Myelomeningocele is an open neural tube defect in which the meninges, spinal cord, and nerve roots herniate through a defect in the vertebral arches. The lesion is typically visible at birth as a fluid-filled sac in the lumbosacral area, and in many cases the sac is covered only by a thin membrane or is open, exposing neural tissue. 

Spina bifida encompasses a spectrum: 

• Spina bifida occulta: A hidden bony defect without protrusion of meninges or spinal cord. 

• Meningocele: Herniation of the meninges through the vertebral defect without spinal cord involvement. 

• Myelomeningocele: Herniation of both meninges and spinal cord, with exposed neural elements and highest risk of neurological impairment. 

MMC is the most clinically significant type because it directly involves nerve tissue, leading to motor, sensory, orthopedic, and urological complications. 

During early pregnancy, the neural tube forms and closes to become the brain and spinal cord. This process, called neurulation, should be complete by about day 28 of gestation—often before many people know they are pregnant. Myelomeningocele occurs when the posterior (back) portion of the neural tube fails to close completely.
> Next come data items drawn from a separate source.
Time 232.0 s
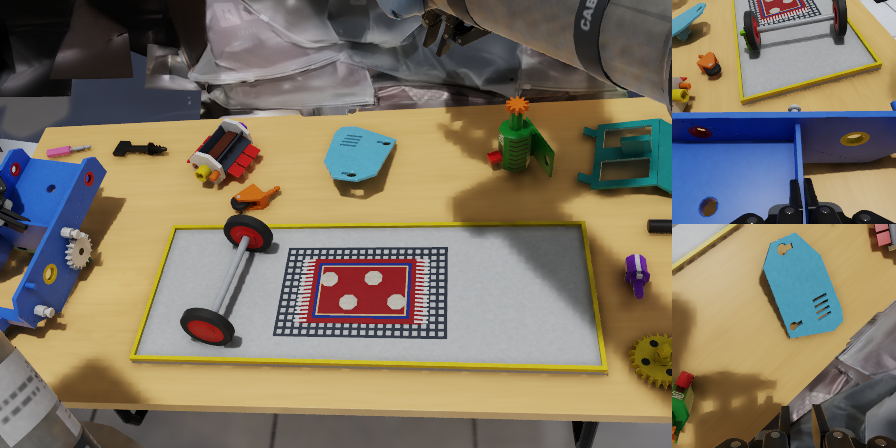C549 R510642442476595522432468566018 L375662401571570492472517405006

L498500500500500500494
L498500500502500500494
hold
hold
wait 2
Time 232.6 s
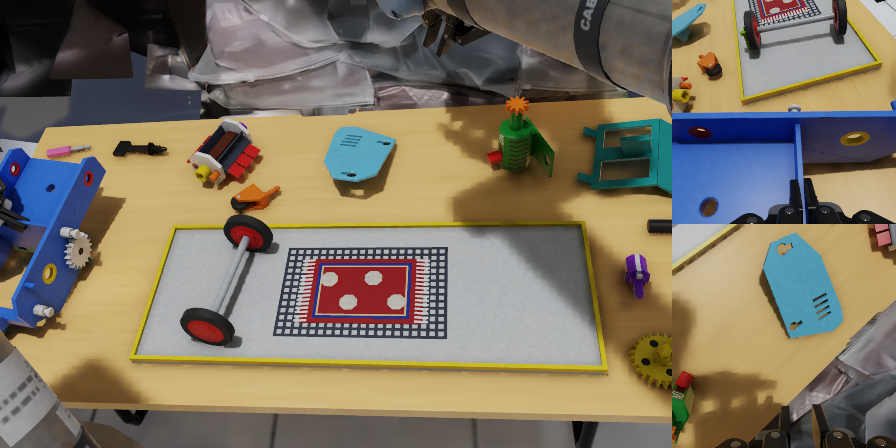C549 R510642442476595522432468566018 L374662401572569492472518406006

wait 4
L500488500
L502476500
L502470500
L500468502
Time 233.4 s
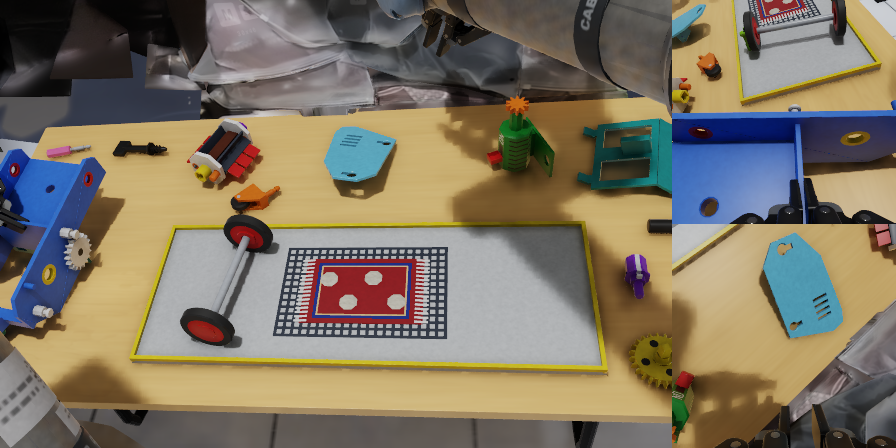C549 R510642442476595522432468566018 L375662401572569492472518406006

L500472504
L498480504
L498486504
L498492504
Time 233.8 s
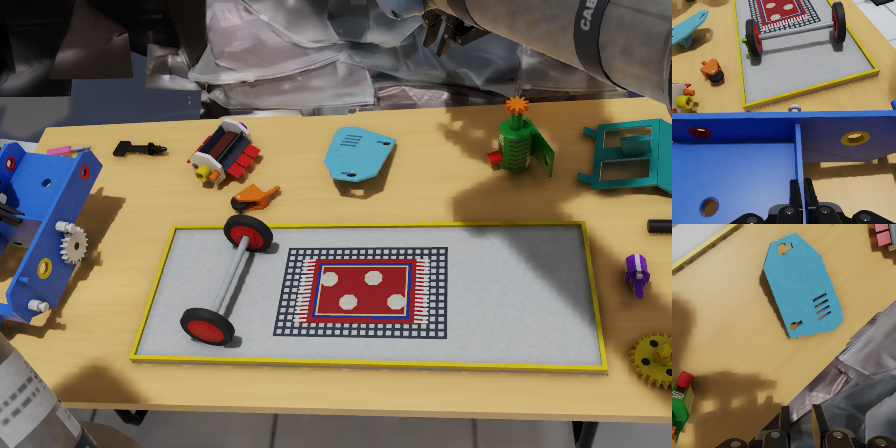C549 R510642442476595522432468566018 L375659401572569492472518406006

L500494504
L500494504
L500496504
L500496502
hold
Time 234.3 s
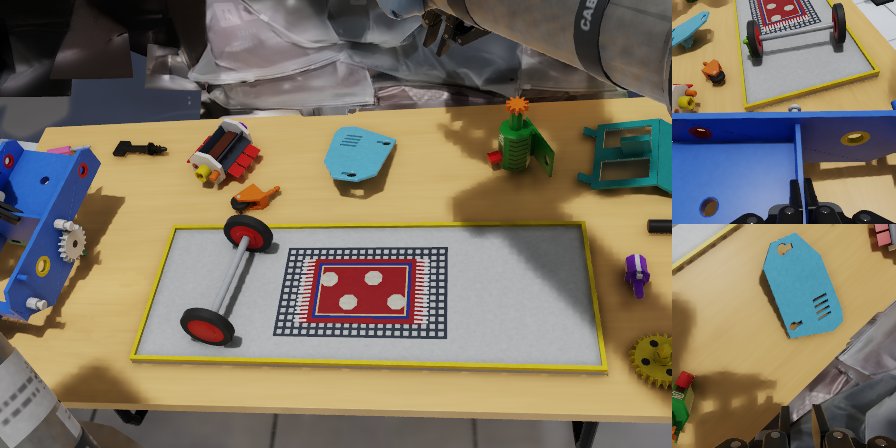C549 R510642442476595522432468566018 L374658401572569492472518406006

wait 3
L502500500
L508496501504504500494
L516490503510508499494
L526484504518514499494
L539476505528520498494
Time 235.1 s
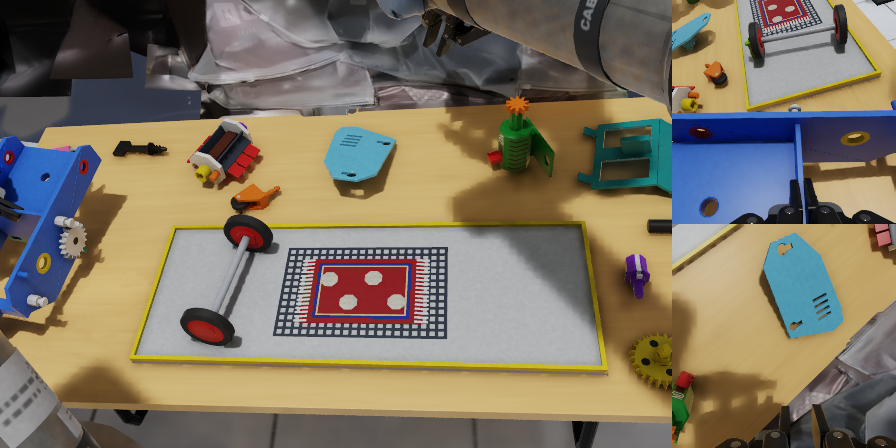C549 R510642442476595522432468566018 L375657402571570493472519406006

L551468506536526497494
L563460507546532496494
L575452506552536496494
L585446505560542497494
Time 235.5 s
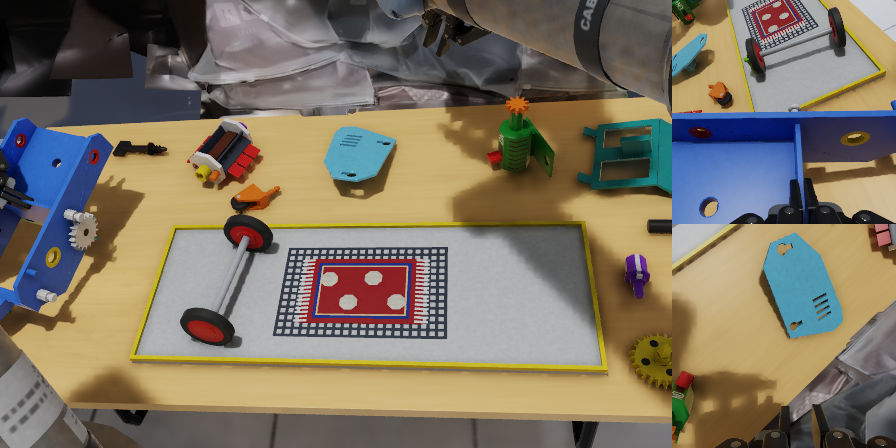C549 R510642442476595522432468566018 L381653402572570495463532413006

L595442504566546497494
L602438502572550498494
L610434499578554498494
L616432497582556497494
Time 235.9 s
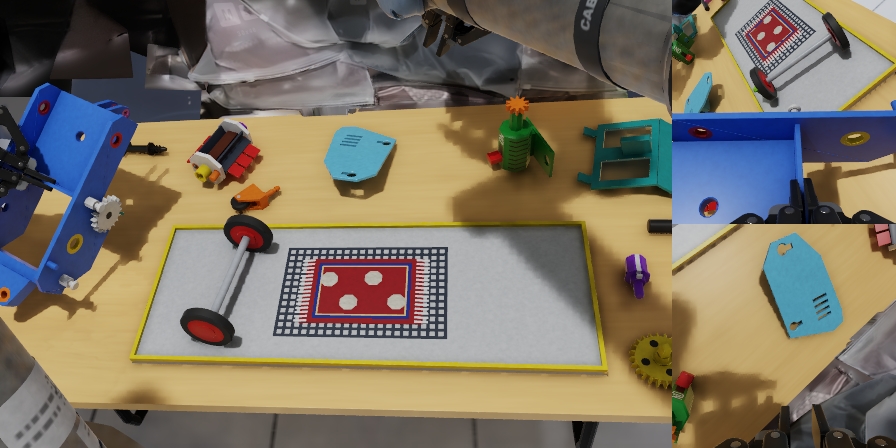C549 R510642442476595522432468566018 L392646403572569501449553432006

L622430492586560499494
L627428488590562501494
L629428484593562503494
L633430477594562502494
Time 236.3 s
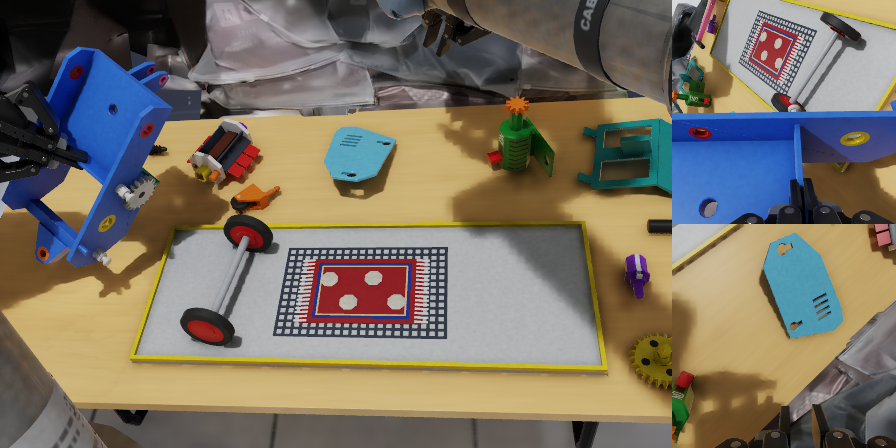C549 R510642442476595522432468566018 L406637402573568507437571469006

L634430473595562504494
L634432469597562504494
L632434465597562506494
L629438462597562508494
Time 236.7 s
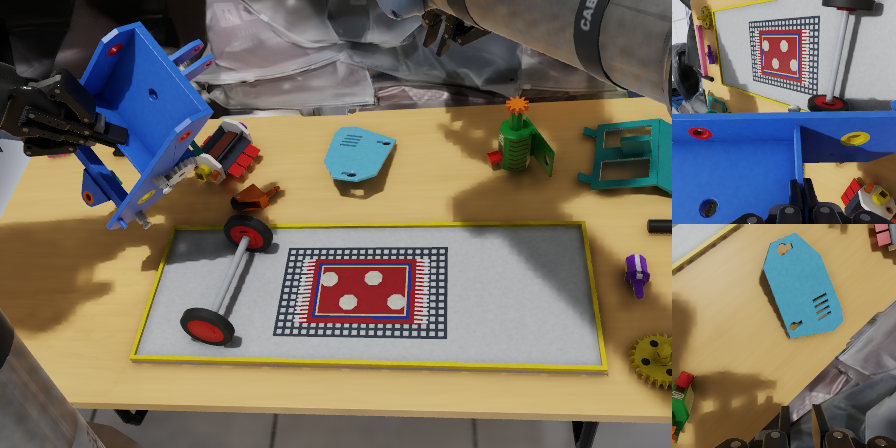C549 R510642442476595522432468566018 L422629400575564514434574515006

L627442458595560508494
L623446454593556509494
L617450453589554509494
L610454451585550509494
The resulting spinal defect allows the spinal cord and meninges to protrude, and the exposed neural tissue is vulnerable to injury in the womb. 

Two concepts help explain how damage occurs: 

• Primary neurulation failure: The initial “first hit” is the failure of neural tube closure in the 4th week of gestation. 
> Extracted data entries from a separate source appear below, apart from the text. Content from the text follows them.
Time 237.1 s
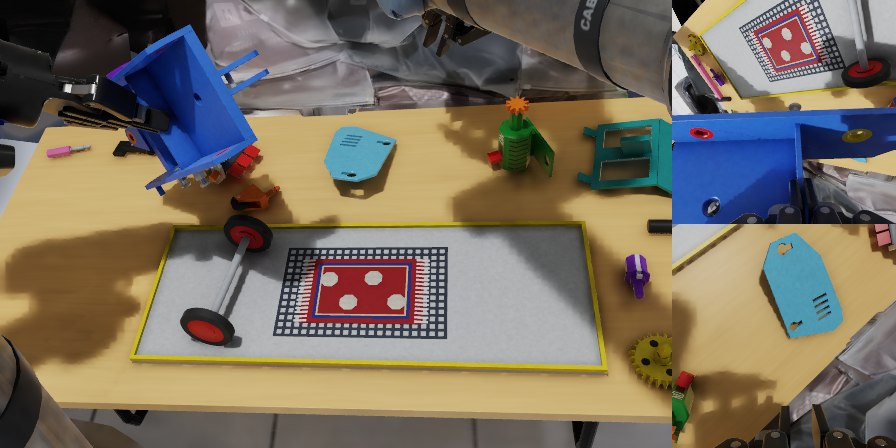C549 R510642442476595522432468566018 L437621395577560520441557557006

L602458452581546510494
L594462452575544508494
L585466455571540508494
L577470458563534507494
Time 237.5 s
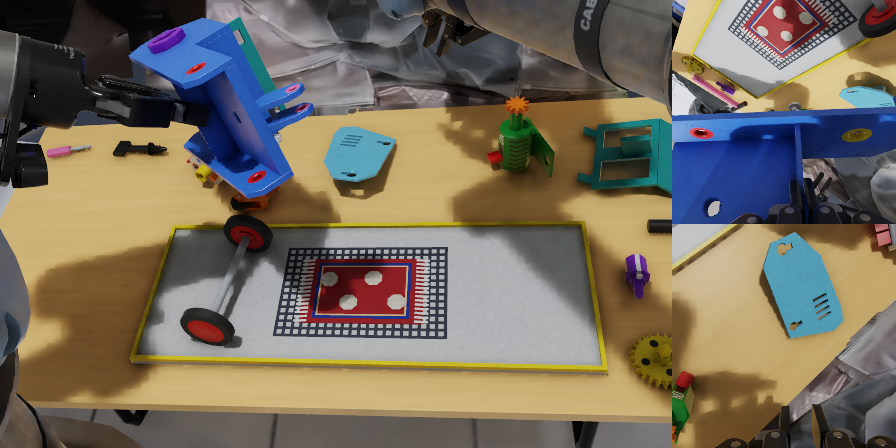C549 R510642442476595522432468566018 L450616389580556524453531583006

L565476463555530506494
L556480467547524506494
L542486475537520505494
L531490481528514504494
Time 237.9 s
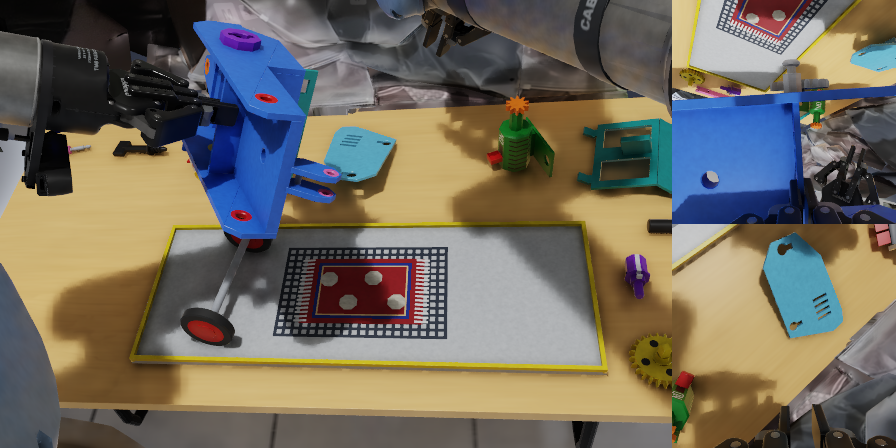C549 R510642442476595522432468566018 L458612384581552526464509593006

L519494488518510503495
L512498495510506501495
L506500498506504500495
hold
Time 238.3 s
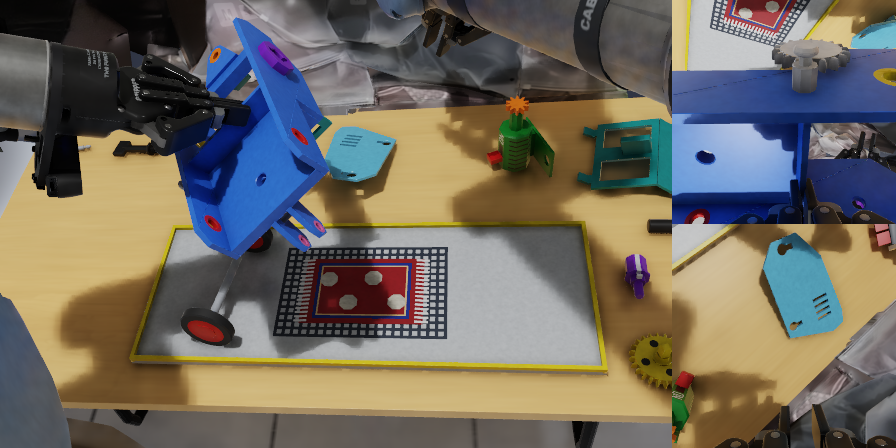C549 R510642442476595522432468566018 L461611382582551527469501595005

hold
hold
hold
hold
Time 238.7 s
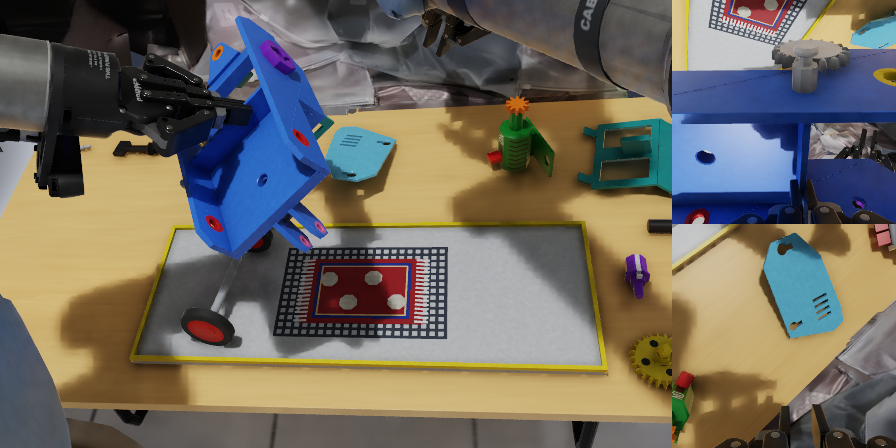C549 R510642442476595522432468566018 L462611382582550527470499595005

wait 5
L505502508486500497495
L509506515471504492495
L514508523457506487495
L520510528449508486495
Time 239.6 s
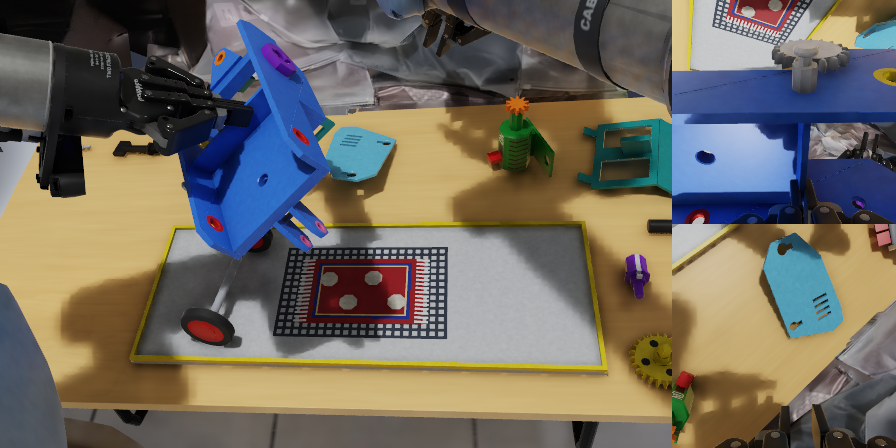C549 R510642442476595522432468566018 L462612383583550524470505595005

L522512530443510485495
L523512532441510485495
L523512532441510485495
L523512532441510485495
• Two-hit hypothesis: After the failure of closure, a “second hit” occurs—ongoing chemical and mechanical injury from amniotic fluid and fetal movement further damages exposed nerve tissue. 

The defect most often occurs in the lumbosacral region (for example, around L5–S1), but it can appear anywhere along the spine. Neurologic deficits reflect the level of the lesion and may be compounded by associated anomalies such as Chiari II malformation, where parts of the lower brain herniate downward and can obstruct cerebrospinal fluid (CSF) flow, causing hydrocephalus. 

Risk Factors

Myelomeningocele arises from a mix of genetic susceptibility and environmental influences during very early pregnancy. While no single cause explains every case, several modifiable and non‑modifiable risk factors have been identified. 

Maternal factors 

• Folic acid deficiency (major modifiable risk factor) 

• Pre‑existing diabetes 

• Obesity 

• Hyperthermia in early pregnancy (for example, sauna use, high fevers) 
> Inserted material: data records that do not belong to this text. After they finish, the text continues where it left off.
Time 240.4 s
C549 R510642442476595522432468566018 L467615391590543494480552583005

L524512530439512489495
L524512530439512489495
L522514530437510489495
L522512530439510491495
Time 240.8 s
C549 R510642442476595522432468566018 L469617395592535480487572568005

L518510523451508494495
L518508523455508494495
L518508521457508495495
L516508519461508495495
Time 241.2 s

• Use of certain medications (such as valproic acid or carbamazepine) 

• Low socioeconomic status and limited access to prenatal care 

Genetic factors 

• Family history of neural tube defects (NTDs) increases recurrence risk 

• Multifactorial inheritance; variants in folate metabolism genes (e.g., MTHFR) and other pathways have been implicated 

Environmental factors 

• Exposure to teratogens (certain drugs, alcohol) 

• Poor overall nutritional status 

Understanding how common MMC is— and who is most affected—helps guide prevention and care: 

• Prevalence: Approximately 0.5–1 per 1,000 live births in the United States; higher rates in some regions with limited folic acid fortification. 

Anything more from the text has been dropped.